Casting aside Arthur in search of fact

  1. Stop looking for ‘King Arthur’. 
  2. Forget the characters, artefacts, and places of legend. 
  3. Abandon the written sources.
  4. It’s not just about the South — get some context!
  5. ‘Arthur’ was not the defender of the Romans.
  6. ‘Arthur’ did not fight against the Saxon invasion.
  7. Britain wasn’t united — fifth-century factions.
  8. Stop looking for Saxons or Britons.
  9. There were no ‘knights’.
  10. Start thinking in terms of a mess.
Well, this list sure takes the fun out of the matter. I suppose number one is a bit of contradictory advice for a gentleman trying to sell a book on the topic. We live in a stale, matter-of-fact world where if there is not room for conjecture or speculation. If a particular subject does not stand up to the scrutiny of whatever scientific or archaeologic application of a given period, it is discarded as false.
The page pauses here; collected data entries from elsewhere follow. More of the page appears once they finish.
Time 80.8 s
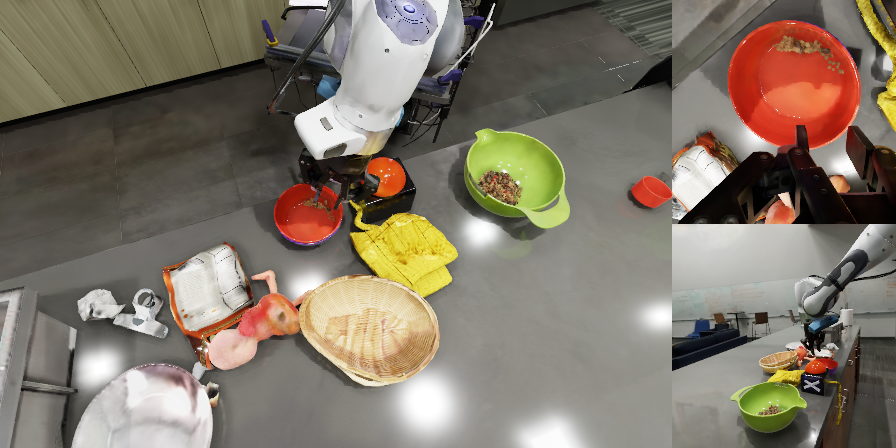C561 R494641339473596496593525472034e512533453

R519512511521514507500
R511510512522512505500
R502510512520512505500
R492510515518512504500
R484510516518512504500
Until it isn’t, as was the case with Troy. There wasn’t a Troy until the right person came along and dug in the right place. A fair amount of Homer’s account of the Trojan was was vindicated, allowing for embellishment through oral tradition over generations. I’ll stick with my probably-embellished-possibly-false accounts and enjoy the story.
So to be fair in my rant, I need to actually read the book and then comment back intelligently.